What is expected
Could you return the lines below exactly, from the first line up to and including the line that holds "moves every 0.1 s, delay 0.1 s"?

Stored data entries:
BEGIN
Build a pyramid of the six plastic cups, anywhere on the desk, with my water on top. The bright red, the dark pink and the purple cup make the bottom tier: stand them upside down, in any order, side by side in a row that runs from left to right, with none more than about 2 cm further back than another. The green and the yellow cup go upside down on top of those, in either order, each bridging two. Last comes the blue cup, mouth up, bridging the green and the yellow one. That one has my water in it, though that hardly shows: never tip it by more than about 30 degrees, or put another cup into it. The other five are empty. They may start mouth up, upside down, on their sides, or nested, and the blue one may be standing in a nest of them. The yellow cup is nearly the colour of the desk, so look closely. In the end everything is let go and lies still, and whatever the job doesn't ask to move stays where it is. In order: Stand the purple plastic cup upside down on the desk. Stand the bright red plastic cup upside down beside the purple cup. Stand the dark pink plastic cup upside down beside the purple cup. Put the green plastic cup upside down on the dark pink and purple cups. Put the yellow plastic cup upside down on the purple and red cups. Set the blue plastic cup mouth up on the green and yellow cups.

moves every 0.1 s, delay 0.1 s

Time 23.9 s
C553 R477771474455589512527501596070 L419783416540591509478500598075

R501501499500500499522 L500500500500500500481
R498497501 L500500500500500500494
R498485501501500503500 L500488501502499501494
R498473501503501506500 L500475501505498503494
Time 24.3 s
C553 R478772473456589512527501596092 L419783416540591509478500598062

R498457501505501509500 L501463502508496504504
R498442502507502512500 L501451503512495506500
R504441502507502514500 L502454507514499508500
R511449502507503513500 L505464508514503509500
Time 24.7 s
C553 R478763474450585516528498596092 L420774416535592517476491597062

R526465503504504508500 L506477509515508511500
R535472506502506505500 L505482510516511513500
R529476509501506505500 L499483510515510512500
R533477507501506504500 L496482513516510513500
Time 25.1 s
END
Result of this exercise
Build a pyramid of the six plastic cups, anywhere on the desk, with my water on top. The bright red, the dark pink and the purple cup make the bottom tier: stand them upside down, in any order, side by side in a row that runs from left to right, with none more than about 2 cm further back than another. The green and the yellow cup go upside down on top of those, in either order, each bridging two. Last comes the blue cup, mouth up, bridging the green and the yellow one. That one has my water in it, though that hardly shows: never tip it by more than about 30 degrees, or put another cup into it. The other five are empty. They may start mouth up, upside down, on their sides, or nested, and the blue one may be standing in a nest of them. The yellow cup is nearly the colour of the desk, so look closely. In the end everything is let go and lies still, and whatever the job doesn't ask to move stays where it is. In order: Stand the purple plastic cup upside down on the desk. Stand the bright red plastic cup upside down beside the purple cup. Stand the dark pink plastic cup upside down beside the purple cup. Put the green plastic cup upside down on the dark pink and purple cups. Put the yellow plastic cup upside down on the purple and red cups. Set the blue plastic cup mouth up on the green and yellow cups.

moves every 0.1 s, delay 0.1 s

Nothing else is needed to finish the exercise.